Galehaut apprit du Roi-premier conquis que le roi Artus avait engagé tout ce qu’il avait amené d’hommes d’armes, et que la victoire des Bretons était due à la prouesse incomparable d’un seul chevalier. Le lendemain, il envoya au camp des Bretons le Roi des cent chevaliers et le Roi-premier conquis. Artus les reçut avec grand honneur : « Sire, dit le premier, Galehaut, le seigneur des Îles lointaines, nous envoie vers vous : il s’étonne d’avoir vu un si petit nombre d’hommes défendre les terres dont il réclame l’hommage.
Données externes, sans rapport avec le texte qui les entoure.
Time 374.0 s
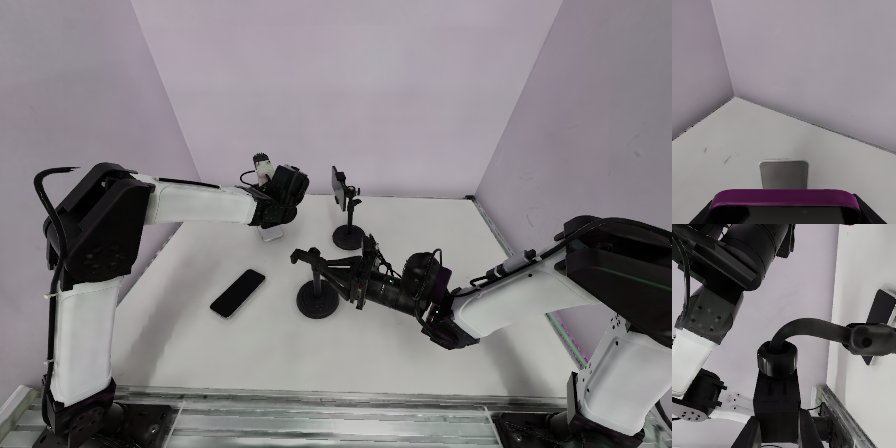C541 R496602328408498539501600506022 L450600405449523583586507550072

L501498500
Il vous offre une année de trêve, pour vous donner le temps de rassembler tous vos chevaliers. Ce terme passé, tenez-vous pour averti de ne plus compter sur un second délai ; et sachez que notre seigneur Galehaut se fait fort de retenir dans son parti le Chevalier vermeil, auquel vous avez dû l’honneur de la première assemblée. »

Cela dit, les messagers se retirèrent, laissant le roi Artus satisfait de la longue trêve qu’on lui accordait, humilié d’être contraint de l’accepter, inquiet surtout de cette menace de lui enlever le Chevalier à l’écu vermeil.

  1. Les mss. 341, fo 60, et 773, fo 82, vo, disent : « La demoiselle des marches de Sezile. » Le no 339, fo 19, porte seulement « la demoiselle. »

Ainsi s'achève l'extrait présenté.